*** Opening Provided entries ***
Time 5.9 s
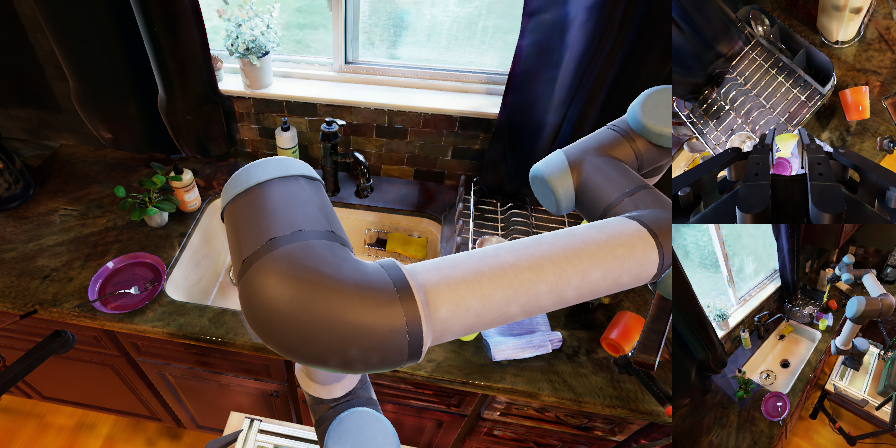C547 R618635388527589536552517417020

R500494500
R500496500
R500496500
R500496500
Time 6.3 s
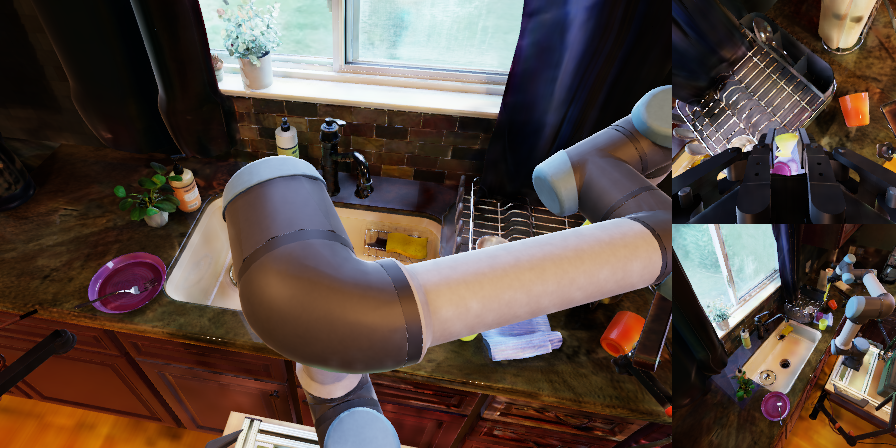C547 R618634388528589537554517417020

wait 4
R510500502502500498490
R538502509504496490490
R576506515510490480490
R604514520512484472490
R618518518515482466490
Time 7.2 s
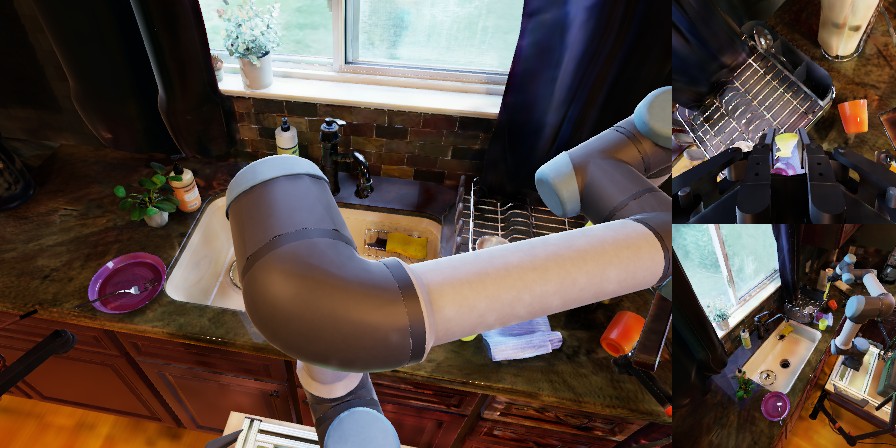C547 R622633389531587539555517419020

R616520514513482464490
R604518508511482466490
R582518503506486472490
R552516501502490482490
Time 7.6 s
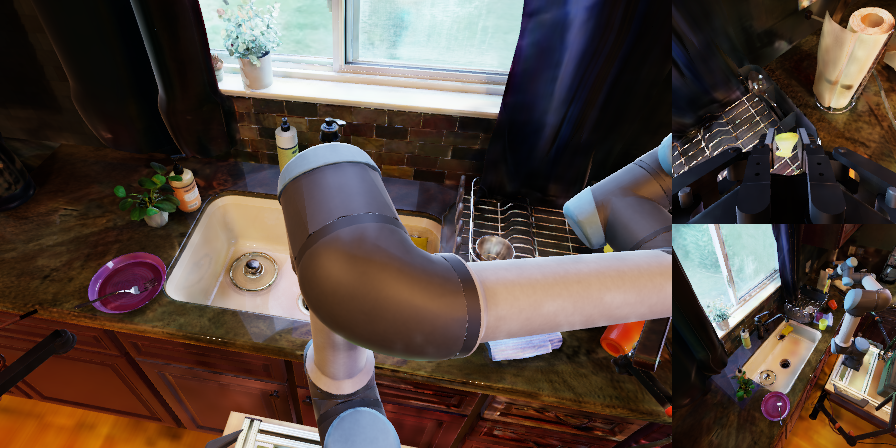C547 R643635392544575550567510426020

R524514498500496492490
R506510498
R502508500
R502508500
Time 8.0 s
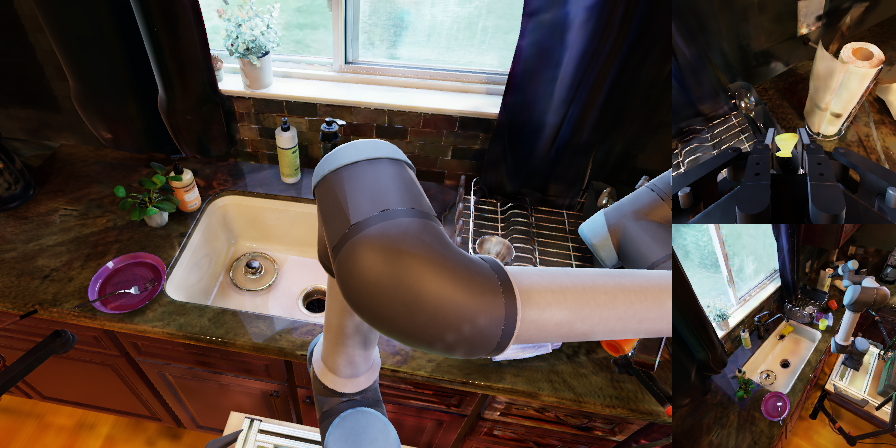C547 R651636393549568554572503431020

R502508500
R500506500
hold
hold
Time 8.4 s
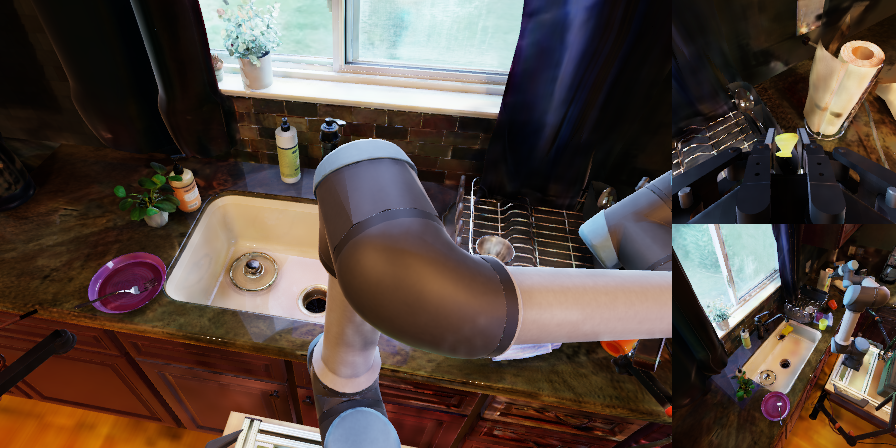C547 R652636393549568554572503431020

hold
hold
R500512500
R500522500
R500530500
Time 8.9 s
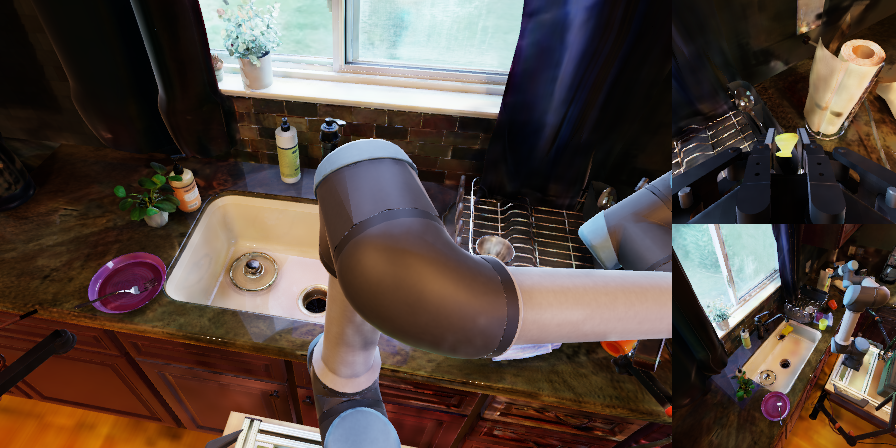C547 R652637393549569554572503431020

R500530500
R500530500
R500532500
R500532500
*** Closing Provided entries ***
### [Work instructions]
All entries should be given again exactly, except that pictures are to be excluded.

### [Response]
Time 5.9 s
C547 R618635388527589536552517417020

R500494500
R500496500
R500496500
R500496500
Time 6.3 s
C547 R618634388528589537554517417020

wait 4
R510500502502500498490
R538502509504496490490
R576506515510490480490
R604514520512484472490
R618518518515482466490
Time 7.2 s
C547 R622633389531587539555517419020

R616520514513482464490
R604518508511482466490
R582518503506486472490
R552516501502490482490
Time 7.6 s
C547 R643635392544575550567510426020

R524514498500496492490
R506510498
R502508500
R502508500
Time 8.0 s
C547 R651636393549568554572503431020

R502508500
R500506500
hold
hold
Time 8.4 s
C547 R652636393549568554572503431020

hold
hold
R500512500
R500522500
R500530500
Time 8.9 s
C547 R652637393549569554572503431020

R500530500
R500530500
R500532500
R500532500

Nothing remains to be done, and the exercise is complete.